Nessun titolare d’azienda si affiderebbe ad un idraulico per un’operazione al cuore, e la comunicazione aziendale è materia altrettanto delicata. 

La comunicazione punta al cuore dell’azienda e al cuore del cliente.

Sbagliare la comunicazione produce danni. Gli errori costano cari. 

Per gestire una campagna di comunicazione dobbiamo quindi definire competenze scientifiche e di coordinamento forti, e delegare solo i compiti veramente amministrativi a chi ha competenze amministrative. Dobbiamo inoltre capire che molte competenze prima giudicate amministrative sono in realtà comunicazionali. 

Il fatto di considerare un operatore di telemarketing come amministrativo è un errore, in quanto il telemarketing è attività comunicazionale che richiede forti skills verbali, paralinguistiche e di ascolto, un training adeguato, e una selezione di partenza forte. Lo stesso vale per la vendita diretta.

Ancora di più vale per il Key Leader Engagement, la dove abbiamo persone fisiche che vanno ad ingaggiare leader e decisori. La preparazione deve essere massima.
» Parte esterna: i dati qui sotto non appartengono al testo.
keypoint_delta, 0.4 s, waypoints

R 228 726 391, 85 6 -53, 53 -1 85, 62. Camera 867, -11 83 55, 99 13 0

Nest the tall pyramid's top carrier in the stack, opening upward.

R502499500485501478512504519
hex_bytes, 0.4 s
Ogni campagna di comunicazione deve costruirsi sulle basi di un pool manageriale, tecnico e scientifico dalla consolidata esperienza e capacità.
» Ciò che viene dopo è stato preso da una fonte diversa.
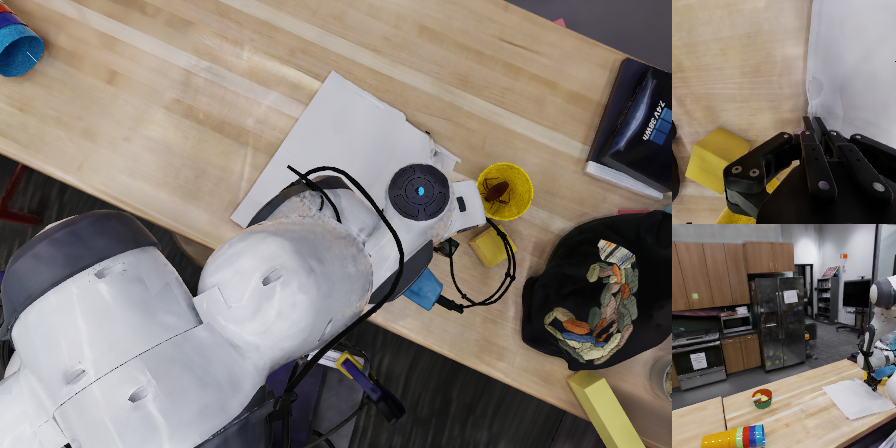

I ruoli e le funzioni più importanti nell’impostazione di una campagna di comunicazione aziendale sono connessi alle sue diverse fasi. 

Mentre nelle grandi campagne di comunicazione, che dispongono di budget elevati, è opportuno che i ruoli siano assunti da diverse persone, nelle campagne di comunicazione e nelle campagne commerciali delle PMI è invece possibile accorpare diverse funzioni in più persone, considerando la realtà delle risorse disponibili.

In questo caso (accorpamento di più ruoli) dovremmo comunque distinguere quale “cappello” il soggetto stia vestendo nei diversi momenti della campagna, per evitare di confondere le responsabilità, che devono invece rimanere separate.

I ruoli e le funzioni principali della campagna di comunicazione

  • Direttore commerciale, direttore marketing, o titolare/proprietà: il direttore commerciale o direttore marketing (in alcuni casi la proprietà stessa) deve esplicitare il risultato da raggiungere in termini aziendalistici e verificare tramite le sue conoscenze dirette del mercato la fattibilità di alcune fasi della campagna. È il referente verso il quale la campagna deve produrre risultati.
  • Consulente in comunicazione: il consulente deve agire da direttore scientifico, facilitatore di processo e referente tecnico, esponendo le linee guida da seguire. Tra i suoi compiti si inseriscono la fissazione dei communication goals in accordo con la direzione commerciale, la supervisione scientifica dei processi di ricerca, message planning e communication planning, pre-test e verifiche di risultato, e la definizione della channel strategy.
  • Creativo: il creativo può ricevere il compito di elaborare un messaggio che concretizzi la linea di azione comunicativa decisa strategicamente dalla direzione e dai consulenti.
  • Copywriter: il copy è responsabile della redazione dei testi, e in alcuni casi della realizzazione degli scripts (strutture di comunicazione).
  • Ricercatore/analista: ha il compito di curare progetti di ricerca e realizzare raccolte dati (primari o secondari) che facciano luce sul problema, svolgendo inoltre le necessarie ricerche sui target primari e secondari. Se dotato di skills elevate, possiede le competenze per realizzare i test sperimentali di efficacia del messaggio (pre-test), ricerche qualitative e verifiche di risultato (post-campagna). Deve compiere analisi qualitative e/o quantitative.
  • Media-planner (solo nei casi di campagne tramite mass-media): ha il compito di verificare la disponibilità dei media e acquistare gli spazi media, considerando i  tempi e momenti di esposizione esatti nei quali il messaggio deve uscire, e i canali/media sui quali si intende comparire.
  • Key Leader Engagement Specialist (KLE): ha il compito di ingaggiare, contattare le persone chiave, i decision makers, gli influenzatori, e quando vi sono più Engager, gestire le operazioni di KLE e coordinarle
  • Project manager: ha il compito di coordinare le diverse risorse umane, i tempi e le risorse di progetto.
  • Finanziatore: reperisce le risorse per le diverse fasi. Può essere il titolare o un manager che gestisce un budget. Il più grave errore che può compiere è ricercare risultati elevati stirando un budget risicato su molteplici obiettivi, senza raggiungerne alcuno.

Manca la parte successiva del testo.